Rovnix’s infection process involves several steps to ensure its persistence and stealth. After modifying the IPL, Rovnix patches the bootloader components to load its malicious code during the boot process. It also employs various techniques to evade detection, such as using polymorphic code to change its appearance and hooking system functions to hide its activities.

By targeting the IPL, Rovnix can effectively control the boot process and ensure that its malicious payloads are executed each time the system starts.

VBR Infection: Gapz

Gapz infects the VBR by modifying only a few bytes, specifically the HiddenSectors field in the BIOS Parameter Block (BPB). This minor alteration allows the bootkit to load its malicious code instead of the legitimate IPL, effectively evading detection. The bootkit image is stored either before the first partition or after the last one on the hard drive. By targeting the VBR, Gapz can control the boot process and load its code early during system startup.

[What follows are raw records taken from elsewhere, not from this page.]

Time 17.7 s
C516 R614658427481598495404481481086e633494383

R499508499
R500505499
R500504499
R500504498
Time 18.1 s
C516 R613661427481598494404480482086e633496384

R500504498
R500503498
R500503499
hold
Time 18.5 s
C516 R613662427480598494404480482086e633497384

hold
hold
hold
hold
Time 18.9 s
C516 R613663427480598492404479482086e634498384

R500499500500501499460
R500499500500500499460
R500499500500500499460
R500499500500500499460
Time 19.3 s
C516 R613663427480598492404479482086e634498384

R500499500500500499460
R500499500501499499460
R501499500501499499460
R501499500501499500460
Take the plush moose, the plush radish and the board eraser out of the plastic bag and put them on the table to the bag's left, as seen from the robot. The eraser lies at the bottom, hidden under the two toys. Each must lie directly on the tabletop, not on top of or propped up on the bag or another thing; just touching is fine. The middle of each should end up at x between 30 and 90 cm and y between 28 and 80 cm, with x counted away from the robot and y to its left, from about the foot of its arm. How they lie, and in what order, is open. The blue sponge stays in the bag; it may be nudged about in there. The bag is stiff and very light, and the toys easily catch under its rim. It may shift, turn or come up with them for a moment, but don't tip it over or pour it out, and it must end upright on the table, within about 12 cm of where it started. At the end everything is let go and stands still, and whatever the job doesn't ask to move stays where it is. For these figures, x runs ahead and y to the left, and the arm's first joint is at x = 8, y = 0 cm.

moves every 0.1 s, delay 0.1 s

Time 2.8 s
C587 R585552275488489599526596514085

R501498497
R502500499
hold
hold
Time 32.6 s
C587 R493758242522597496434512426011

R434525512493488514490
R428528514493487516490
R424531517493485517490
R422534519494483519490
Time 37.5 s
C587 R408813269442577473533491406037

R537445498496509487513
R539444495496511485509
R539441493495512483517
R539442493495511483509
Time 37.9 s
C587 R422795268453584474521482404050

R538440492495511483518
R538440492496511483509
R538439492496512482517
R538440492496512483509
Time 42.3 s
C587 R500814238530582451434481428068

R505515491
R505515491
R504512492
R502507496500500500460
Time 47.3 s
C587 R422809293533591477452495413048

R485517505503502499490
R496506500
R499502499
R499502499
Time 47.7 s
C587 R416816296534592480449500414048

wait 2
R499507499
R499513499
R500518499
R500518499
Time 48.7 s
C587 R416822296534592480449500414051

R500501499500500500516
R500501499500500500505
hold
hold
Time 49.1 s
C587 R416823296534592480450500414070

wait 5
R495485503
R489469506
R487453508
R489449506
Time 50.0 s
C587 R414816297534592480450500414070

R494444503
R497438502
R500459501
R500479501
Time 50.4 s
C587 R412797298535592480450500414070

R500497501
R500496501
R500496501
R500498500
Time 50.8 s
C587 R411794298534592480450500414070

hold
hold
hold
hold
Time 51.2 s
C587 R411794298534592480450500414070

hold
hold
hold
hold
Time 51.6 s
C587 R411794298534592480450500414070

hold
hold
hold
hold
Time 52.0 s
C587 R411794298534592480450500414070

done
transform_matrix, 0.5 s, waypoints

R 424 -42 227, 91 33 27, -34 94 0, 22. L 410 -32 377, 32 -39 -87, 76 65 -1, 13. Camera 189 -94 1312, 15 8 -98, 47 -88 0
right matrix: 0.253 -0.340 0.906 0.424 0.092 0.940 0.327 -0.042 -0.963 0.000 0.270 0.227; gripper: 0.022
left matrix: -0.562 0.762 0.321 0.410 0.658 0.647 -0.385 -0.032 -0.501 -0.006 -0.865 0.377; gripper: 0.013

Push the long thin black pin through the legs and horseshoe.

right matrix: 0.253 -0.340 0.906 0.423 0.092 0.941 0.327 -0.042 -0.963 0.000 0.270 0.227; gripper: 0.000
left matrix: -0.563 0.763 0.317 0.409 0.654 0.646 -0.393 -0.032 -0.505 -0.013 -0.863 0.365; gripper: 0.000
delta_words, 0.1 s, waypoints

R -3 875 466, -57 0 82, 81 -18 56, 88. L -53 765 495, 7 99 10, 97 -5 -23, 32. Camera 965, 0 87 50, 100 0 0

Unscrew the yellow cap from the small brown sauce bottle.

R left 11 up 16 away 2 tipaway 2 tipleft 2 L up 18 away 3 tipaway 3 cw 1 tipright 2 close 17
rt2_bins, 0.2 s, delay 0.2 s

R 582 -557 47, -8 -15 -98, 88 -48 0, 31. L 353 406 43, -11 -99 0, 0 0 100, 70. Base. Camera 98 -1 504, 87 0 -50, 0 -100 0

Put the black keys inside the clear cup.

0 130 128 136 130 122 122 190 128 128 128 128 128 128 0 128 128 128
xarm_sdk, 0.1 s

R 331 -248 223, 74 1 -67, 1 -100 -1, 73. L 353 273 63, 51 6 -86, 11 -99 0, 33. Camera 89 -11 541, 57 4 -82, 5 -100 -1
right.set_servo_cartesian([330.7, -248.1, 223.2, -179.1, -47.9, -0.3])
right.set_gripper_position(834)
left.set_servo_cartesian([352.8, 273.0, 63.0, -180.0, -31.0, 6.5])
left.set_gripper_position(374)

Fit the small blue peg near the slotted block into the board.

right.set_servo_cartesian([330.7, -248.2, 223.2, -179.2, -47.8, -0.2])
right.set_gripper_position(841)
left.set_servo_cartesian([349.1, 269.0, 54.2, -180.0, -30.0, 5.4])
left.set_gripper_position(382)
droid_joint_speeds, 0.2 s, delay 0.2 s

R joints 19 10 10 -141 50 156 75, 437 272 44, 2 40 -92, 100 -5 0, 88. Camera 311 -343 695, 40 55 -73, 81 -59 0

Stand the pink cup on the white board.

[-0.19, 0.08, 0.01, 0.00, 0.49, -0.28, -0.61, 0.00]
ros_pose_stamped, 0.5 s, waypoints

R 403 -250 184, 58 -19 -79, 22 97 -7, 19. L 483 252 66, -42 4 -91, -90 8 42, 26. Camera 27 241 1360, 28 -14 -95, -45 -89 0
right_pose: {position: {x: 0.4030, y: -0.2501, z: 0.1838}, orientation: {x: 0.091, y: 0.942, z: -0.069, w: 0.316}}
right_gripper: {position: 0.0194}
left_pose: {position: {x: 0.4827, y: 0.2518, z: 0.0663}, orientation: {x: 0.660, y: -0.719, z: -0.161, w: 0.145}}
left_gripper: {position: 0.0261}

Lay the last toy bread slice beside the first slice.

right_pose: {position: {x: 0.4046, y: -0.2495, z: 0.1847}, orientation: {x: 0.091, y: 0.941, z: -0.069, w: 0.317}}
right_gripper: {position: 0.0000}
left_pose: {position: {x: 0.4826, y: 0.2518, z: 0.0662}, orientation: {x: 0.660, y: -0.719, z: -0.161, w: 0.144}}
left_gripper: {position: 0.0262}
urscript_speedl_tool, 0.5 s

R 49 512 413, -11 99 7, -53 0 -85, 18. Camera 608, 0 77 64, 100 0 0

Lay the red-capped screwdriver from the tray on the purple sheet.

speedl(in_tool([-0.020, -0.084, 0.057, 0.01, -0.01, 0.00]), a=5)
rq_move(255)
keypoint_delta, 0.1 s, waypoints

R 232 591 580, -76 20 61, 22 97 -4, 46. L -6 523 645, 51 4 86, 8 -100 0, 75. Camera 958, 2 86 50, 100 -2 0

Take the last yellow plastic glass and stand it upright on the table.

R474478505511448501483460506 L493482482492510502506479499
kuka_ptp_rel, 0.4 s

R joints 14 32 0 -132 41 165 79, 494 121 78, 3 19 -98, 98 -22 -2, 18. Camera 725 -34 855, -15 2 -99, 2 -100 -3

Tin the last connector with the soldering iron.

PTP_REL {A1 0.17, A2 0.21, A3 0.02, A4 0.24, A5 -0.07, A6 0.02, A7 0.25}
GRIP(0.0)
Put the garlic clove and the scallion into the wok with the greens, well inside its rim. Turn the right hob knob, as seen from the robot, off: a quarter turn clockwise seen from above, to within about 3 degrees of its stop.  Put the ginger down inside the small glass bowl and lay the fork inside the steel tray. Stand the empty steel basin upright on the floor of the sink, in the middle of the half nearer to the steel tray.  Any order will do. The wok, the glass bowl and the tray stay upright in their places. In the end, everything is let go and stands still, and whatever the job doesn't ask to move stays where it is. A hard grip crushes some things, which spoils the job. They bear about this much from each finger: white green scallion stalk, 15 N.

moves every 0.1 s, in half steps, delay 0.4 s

The infection process of Gapz involves altering the BPB to point to the location of its malicious code. This allows Gapz to intercept the boot process and execute its payloads before the operating system is fully loaded. Gapz also employs various evasion techniques, such as encrypting its components and using rootkit functionalities to hide its presence. By infecting the VBR, Gapz can maintain a low profile and persist on the system even if parts of it are detected and removed.